Italian winemakers are looking to China for growth
“The Chinese market has so much potential that it can’t be ignored,” said Simone Incontro, director of the Shanghai office for Verona Fiere (the parent organization for Vinitaly) told Xinhua.
(Xinhua) — Italian winemakers say they are making a major push to improve their foothold in China even as most of the world’s economy is struggling to emerge from the worst impacts of the coronavirus pandemic.
Italy has jockeyed with France for the title of the world’s top wine producer in terms of volume, but in the fast-growing Chinese market, Italy ranks a distant fourth, not only trailing France but also Australia and Chile, according to 2019 data from the IWSR, a global beverage market analysis group.

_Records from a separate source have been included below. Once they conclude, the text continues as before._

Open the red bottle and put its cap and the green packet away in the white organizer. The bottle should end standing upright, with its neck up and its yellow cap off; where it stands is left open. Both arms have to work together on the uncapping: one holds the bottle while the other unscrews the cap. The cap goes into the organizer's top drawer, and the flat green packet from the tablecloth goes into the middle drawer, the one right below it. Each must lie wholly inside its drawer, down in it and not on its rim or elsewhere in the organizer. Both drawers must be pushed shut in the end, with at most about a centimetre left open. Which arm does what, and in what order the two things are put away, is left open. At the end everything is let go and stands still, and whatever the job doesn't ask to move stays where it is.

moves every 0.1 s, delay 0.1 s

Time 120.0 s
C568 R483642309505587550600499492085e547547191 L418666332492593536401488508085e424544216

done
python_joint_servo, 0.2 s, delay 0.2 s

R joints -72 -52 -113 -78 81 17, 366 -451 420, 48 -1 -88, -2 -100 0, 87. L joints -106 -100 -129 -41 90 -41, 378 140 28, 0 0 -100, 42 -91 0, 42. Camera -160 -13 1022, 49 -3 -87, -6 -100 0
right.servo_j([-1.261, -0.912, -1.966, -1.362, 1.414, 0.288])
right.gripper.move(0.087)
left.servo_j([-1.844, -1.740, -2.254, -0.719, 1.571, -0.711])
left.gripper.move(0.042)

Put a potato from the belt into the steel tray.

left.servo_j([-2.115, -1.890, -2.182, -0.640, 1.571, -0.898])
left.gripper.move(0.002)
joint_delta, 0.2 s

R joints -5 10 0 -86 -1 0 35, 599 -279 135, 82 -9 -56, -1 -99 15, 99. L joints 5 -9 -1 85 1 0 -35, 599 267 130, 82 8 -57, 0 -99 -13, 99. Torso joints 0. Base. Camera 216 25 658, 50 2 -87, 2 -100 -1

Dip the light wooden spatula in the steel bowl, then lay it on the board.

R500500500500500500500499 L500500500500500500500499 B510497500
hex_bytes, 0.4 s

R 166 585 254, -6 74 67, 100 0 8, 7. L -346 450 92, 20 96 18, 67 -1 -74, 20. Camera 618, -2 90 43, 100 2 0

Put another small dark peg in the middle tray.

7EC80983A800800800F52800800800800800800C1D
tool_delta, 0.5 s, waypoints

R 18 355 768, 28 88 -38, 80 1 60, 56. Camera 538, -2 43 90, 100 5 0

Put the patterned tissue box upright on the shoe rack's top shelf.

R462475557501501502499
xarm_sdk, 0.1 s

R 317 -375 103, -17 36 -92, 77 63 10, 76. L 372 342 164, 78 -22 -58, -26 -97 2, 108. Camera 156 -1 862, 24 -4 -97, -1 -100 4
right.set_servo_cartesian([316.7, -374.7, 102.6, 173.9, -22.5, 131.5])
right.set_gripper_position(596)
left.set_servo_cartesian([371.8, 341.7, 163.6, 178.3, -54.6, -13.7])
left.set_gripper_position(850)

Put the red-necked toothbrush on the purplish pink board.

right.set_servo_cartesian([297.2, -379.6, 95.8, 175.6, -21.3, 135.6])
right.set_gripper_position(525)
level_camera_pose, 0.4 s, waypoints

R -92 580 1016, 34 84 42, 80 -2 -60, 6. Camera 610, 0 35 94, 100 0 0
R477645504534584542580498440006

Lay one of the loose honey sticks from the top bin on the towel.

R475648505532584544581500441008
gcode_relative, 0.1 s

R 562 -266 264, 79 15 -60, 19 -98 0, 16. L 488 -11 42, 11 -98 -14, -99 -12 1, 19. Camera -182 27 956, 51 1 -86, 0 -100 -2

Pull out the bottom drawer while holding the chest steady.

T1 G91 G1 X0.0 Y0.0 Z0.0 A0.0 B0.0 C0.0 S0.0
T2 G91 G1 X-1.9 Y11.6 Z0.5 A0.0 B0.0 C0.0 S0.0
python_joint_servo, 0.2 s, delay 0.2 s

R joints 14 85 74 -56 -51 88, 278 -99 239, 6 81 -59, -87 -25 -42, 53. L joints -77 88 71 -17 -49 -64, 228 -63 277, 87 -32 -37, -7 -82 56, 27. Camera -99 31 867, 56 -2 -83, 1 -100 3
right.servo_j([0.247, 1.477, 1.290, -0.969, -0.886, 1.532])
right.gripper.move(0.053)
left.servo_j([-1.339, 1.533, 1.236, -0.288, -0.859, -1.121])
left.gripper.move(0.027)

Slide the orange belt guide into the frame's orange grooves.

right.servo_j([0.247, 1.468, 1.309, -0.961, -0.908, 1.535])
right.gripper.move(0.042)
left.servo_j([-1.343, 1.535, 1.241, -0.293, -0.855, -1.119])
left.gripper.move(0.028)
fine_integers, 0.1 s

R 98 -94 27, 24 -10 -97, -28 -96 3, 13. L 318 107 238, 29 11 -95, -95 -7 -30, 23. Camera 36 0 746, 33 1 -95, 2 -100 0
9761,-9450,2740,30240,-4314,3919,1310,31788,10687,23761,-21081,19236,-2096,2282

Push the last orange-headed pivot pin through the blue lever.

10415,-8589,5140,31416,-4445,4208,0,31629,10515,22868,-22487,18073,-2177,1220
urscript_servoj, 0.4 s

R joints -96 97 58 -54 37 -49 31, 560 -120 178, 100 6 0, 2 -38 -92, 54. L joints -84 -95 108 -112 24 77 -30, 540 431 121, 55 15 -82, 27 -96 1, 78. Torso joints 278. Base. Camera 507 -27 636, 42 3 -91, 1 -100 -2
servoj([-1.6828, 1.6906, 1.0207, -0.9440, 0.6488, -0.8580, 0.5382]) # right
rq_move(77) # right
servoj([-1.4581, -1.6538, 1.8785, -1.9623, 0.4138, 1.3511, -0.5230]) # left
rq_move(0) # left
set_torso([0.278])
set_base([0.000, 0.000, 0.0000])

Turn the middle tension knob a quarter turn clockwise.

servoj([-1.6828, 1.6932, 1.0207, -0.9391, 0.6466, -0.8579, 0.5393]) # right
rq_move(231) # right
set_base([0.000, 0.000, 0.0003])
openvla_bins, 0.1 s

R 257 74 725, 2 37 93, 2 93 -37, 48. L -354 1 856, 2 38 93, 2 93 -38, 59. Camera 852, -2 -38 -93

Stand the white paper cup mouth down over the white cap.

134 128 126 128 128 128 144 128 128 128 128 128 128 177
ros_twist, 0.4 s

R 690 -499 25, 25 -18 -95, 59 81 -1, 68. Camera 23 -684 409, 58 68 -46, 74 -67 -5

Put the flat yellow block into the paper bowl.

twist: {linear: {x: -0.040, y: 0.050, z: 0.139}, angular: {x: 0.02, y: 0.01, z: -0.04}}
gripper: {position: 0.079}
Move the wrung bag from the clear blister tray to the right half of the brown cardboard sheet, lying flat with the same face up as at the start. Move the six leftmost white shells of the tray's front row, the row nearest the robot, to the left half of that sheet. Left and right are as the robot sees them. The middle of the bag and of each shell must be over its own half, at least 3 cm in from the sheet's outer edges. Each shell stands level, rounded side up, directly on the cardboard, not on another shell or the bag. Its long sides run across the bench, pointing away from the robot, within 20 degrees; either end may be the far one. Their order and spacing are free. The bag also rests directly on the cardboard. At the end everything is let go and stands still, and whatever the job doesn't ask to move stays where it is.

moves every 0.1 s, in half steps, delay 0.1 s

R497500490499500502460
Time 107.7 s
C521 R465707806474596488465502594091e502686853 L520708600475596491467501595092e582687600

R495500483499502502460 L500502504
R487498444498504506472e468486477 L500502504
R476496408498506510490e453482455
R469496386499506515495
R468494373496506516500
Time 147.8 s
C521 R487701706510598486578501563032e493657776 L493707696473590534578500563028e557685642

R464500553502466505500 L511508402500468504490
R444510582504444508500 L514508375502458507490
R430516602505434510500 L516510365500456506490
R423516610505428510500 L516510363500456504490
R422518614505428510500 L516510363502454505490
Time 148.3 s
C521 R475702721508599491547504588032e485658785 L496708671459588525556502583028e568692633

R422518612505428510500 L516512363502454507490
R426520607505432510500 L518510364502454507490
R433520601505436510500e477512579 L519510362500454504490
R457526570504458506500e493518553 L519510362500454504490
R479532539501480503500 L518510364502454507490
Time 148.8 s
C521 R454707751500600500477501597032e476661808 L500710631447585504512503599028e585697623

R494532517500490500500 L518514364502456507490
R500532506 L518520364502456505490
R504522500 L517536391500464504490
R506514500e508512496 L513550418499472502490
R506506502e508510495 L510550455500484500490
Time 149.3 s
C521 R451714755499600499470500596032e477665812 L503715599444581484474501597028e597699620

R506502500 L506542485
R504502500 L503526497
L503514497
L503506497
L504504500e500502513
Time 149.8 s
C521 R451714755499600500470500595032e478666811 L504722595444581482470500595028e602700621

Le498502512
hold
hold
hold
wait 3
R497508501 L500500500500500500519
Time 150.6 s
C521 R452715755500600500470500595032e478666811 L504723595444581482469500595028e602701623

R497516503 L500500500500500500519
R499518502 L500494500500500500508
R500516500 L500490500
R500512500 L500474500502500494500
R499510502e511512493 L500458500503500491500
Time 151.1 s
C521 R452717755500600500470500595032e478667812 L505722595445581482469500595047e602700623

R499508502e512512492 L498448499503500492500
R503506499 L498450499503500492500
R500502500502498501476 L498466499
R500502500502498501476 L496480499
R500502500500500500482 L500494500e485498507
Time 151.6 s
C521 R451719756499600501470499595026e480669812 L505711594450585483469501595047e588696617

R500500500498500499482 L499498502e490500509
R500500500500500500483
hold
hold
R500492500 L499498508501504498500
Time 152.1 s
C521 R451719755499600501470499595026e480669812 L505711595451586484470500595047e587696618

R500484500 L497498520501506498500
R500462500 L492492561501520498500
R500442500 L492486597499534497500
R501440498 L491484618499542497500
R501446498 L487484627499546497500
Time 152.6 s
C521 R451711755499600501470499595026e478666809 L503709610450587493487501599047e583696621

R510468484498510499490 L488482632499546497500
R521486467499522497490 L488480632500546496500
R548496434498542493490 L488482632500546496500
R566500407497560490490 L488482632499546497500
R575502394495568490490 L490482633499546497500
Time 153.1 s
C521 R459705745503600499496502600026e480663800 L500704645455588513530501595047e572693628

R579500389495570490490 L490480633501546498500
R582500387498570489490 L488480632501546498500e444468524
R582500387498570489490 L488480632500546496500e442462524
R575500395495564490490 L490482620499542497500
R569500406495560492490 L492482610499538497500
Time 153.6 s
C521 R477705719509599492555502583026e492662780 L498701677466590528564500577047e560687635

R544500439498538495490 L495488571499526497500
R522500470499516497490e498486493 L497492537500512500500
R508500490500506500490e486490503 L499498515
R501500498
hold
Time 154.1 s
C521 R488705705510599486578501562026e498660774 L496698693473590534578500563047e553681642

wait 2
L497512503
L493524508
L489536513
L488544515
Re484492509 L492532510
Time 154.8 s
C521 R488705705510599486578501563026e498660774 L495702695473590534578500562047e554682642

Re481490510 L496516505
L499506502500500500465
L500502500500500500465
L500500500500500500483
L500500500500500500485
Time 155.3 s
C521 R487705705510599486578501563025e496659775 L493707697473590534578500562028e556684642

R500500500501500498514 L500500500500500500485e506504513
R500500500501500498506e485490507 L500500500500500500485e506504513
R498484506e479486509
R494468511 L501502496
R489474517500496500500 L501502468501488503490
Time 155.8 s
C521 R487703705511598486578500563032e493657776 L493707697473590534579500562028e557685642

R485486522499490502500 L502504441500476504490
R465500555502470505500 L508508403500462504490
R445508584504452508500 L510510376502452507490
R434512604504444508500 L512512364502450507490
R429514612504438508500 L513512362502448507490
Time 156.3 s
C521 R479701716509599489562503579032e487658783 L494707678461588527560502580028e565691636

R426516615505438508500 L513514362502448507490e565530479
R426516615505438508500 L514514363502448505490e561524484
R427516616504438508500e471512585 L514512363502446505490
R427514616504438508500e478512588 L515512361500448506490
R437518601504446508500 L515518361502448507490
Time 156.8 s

Five years ago, Italy ranked seventh.
Italian wine sector officials told Xinhua they want to continue climbing the rankings. Vinitaly, Italy’s main wine fair, took its show to China this year, participating in fairs in three Chinese cities: Xiamen, Chengdu, and Shanghai. Shanghai hosted the last and largest of the three events, which will draw to a close on Saturday. Italy was represented at the fairs by 65 producers and distributors, a record number.
Back home, industry groups are holding strategy sessions to chart the best course for growth in the Chinese market.
Despite the difficulties of a hot and dry summer in most of Italy and a shortage of workers due to coronavirus travel restrictions, 2020 is shaping up to be a good year for Italian wines in terms of quality. Liv-ex, a wine sector monitoring group, reported in late August that the Italian wine trade this year had by that point already passed its value for all of 2019.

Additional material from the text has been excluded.